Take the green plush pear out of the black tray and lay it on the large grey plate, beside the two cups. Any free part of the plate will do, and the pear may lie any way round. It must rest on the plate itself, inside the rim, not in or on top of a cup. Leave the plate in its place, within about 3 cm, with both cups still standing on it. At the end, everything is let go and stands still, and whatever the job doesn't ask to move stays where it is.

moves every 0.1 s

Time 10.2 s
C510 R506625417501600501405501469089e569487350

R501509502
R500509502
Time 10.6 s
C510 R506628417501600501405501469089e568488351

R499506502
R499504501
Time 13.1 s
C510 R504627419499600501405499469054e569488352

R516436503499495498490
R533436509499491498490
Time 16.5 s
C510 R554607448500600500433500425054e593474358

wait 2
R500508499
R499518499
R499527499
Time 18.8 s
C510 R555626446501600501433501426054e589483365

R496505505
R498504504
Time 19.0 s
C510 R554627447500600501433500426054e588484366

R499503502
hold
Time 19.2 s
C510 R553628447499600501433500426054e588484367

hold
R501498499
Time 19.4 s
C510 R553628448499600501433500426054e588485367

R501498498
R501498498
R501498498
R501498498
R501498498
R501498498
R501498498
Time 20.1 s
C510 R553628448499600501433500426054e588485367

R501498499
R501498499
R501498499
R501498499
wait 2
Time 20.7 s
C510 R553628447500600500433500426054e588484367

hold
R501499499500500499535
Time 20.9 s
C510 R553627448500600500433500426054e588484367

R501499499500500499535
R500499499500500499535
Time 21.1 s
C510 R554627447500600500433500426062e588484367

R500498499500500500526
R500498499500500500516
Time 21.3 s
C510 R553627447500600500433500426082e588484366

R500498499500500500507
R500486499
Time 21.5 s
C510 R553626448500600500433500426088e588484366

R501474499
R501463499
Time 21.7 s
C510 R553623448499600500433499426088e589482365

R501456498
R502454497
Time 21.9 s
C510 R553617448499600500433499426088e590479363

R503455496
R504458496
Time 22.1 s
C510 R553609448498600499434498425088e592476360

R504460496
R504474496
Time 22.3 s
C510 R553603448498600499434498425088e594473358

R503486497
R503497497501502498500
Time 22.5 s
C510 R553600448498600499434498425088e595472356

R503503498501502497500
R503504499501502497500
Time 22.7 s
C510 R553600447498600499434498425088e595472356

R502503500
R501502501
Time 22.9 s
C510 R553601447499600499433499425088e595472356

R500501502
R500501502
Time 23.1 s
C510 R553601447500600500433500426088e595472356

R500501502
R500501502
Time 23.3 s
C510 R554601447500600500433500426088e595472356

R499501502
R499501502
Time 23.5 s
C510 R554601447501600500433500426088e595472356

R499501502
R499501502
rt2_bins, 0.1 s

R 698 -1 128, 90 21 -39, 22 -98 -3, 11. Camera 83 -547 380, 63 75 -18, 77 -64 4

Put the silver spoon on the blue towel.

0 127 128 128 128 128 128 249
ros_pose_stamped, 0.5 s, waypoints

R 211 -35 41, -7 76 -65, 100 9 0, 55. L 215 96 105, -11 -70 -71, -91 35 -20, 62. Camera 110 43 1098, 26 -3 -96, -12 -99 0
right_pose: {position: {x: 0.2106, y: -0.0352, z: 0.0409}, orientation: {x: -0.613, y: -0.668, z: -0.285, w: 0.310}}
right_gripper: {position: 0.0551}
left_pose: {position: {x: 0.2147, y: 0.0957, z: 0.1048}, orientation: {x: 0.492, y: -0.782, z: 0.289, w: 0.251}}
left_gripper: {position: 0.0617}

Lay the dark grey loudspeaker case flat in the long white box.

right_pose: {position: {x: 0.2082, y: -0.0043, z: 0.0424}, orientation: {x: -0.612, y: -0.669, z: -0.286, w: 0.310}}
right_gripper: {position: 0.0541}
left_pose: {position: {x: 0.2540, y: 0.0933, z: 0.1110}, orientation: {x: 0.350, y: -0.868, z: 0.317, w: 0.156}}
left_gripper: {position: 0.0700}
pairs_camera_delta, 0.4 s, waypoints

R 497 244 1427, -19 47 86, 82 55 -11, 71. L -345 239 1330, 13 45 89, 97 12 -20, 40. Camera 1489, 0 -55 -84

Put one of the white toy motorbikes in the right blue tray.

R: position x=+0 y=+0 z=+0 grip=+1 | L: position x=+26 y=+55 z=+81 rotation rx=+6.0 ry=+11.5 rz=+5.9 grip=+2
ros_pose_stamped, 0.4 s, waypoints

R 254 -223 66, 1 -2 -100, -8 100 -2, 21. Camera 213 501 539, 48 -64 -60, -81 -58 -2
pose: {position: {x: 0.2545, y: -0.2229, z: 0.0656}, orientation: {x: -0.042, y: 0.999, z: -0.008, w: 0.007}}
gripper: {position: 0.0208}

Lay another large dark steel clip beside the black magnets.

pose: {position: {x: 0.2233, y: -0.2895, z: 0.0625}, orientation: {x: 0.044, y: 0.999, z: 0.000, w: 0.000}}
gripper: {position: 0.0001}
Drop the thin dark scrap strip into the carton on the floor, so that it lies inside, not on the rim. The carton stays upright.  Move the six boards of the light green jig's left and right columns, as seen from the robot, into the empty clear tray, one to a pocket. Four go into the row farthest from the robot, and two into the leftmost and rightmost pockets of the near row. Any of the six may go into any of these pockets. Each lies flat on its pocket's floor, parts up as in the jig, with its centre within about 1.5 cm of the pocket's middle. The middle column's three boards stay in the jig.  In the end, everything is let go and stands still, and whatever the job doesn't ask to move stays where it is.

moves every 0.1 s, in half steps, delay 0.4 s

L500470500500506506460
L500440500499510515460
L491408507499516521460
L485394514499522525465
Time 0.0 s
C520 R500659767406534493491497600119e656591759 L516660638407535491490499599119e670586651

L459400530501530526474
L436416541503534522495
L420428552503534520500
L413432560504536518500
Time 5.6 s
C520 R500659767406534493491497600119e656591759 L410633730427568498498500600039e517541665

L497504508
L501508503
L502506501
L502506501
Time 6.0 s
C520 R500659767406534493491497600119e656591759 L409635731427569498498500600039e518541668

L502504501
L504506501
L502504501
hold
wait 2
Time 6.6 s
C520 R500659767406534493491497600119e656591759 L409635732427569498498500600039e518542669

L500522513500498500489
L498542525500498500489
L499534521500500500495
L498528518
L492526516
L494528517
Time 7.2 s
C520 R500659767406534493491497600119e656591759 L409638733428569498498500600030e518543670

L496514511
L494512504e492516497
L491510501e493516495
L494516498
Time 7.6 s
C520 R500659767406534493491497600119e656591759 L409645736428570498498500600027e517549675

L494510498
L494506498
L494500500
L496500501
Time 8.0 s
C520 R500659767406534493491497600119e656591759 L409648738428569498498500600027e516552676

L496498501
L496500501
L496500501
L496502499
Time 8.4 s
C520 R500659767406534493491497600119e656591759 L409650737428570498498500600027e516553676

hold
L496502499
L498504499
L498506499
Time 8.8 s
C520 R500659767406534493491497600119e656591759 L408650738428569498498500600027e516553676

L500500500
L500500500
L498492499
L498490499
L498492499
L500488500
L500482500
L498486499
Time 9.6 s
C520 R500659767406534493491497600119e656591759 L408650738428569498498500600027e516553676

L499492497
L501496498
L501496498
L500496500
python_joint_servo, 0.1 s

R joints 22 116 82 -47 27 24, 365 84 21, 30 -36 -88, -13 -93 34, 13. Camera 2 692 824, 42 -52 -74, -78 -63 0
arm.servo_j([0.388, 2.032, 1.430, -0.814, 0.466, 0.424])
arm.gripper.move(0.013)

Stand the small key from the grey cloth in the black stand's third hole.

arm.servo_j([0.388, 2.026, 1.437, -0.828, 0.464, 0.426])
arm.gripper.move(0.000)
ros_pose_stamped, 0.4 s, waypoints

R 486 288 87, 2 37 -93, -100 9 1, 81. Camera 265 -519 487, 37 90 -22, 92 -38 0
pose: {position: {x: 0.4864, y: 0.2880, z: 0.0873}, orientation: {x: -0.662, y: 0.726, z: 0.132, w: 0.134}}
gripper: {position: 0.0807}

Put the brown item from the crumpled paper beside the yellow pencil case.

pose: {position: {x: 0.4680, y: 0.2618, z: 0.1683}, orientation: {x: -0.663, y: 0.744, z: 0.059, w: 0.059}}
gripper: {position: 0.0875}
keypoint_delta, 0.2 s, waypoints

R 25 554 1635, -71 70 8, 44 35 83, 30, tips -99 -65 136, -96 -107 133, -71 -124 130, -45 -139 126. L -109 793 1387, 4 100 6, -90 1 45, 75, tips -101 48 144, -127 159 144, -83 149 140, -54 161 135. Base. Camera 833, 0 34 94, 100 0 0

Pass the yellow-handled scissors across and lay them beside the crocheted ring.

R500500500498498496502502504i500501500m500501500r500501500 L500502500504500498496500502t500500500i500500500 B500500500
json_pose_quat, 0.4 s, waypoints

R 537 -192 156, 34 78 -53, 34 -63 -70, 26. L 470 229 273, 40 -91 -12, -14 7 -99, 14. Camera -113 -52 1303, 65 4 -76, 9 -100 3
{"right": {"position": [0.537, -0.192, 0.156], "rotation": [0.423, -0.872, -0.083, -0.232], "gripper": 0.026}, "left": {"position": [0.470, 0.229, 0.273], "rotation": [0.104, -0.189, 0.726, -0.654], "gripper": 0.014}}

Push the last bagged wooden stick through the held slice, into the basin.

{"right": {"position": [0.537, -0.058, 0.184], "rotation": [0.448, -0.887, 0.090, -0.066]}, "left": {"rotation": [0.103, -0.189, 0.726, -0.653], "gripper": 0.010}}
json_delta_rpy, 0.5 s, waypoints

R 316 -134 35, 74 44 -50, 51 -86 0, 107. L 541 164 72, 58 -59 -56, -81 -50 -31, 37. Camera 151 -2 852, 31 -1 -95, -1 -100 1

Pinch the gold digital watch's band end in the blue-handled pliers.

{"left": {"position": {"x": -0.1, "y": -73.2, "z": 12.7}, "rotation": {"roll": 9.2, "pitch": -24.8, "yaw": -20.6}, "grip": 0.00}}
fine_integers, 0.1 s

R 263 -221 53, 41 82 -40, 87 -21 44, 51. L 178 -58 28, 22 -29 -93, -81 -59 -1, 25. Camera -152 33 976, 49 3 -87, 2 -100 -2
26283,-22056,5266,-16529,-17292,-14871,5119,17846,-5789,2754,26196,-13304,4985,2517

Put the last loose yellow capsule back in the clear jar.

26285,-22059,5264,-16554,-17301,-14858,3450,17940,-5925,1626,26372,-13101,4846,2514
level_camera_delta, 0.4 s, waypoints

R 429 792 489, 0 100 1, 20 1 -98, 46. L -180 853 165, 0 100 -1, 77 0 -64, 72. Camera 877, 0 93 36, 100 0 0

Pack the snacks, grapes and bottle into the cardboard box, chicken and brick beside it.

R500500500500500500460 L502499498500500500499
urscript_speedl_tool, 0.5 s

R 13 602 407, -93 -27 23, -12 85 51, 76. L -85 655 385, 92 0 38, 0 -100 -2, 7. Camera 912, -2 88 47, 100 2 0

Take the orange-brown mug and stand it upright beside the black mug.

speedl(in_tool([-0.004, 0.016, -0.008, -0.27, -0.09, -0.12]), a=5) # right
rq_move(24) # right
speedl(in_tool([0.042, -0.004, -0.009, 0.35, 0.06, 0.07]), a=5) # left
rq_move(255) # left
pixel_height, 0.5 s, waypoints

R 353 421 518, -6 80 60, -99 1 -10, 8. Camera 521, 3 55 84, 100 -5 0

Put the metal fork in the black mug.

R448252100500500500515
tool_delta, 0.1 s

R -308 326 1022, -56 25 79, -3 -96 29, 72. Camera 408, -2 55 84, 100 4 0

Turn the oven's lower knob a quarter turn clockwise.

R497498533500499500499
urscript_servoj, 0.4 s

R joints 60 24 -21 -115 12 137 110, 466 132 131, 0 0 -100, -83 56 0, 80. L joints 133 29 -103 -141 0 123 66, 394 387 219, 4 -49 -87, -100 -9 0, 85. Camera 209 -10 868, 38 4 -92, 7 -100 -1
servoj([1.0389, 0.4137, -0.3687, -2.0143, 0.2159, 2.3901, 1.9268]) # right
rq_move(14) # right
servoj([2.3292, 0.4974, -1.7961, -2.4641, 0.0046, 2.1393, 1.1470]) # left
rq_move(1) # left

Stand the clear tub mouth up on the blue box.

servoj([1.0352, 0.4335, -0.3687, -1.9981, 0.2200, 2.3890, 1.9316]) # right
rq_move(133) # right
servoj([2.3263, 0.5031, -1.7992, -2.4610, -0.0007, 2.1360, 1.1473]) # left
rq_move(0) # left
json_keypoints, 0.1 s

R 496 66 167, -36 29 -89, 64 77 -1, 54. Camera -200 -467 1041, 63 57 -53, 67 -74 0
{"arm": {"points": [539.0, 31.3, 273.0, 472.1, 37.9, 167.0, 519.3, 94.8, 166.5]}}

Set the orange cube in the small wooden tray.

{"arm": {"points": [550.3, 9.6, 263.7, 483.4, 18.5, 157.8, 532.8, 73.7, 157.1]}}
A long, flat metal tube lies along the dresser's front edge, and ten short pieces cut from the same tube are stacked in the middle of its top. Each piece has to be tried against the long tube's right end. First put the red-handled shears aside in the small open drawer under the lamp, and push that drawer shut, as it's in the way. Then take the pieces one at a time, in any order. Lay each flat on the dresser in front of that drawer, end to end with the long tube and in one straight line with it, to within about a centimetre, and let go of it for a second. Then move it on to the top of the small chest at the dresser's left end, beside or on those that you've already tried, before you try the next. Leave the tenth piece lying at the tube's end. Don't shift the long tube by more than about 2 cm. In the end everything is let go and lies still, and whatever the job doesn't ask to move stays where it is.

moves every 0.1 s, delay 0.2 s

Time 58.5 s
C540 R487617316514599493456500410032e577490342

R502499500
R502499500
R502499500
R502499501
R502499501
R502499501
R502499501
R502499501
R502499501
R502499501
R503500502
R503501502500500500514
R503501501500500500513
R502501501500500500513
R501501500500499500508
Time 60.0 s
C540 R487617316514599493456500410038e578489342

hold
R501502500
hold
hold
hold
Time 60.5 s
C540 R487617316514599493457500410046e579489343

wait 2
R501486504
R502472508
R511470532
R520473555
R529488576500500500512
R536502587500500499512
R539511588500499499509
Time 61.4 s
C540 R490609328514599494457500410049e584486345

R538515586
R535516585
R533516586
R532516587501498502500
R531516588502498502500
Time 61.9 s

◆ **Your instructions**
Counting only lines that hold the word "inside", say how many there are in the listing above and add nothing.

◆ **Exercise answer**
2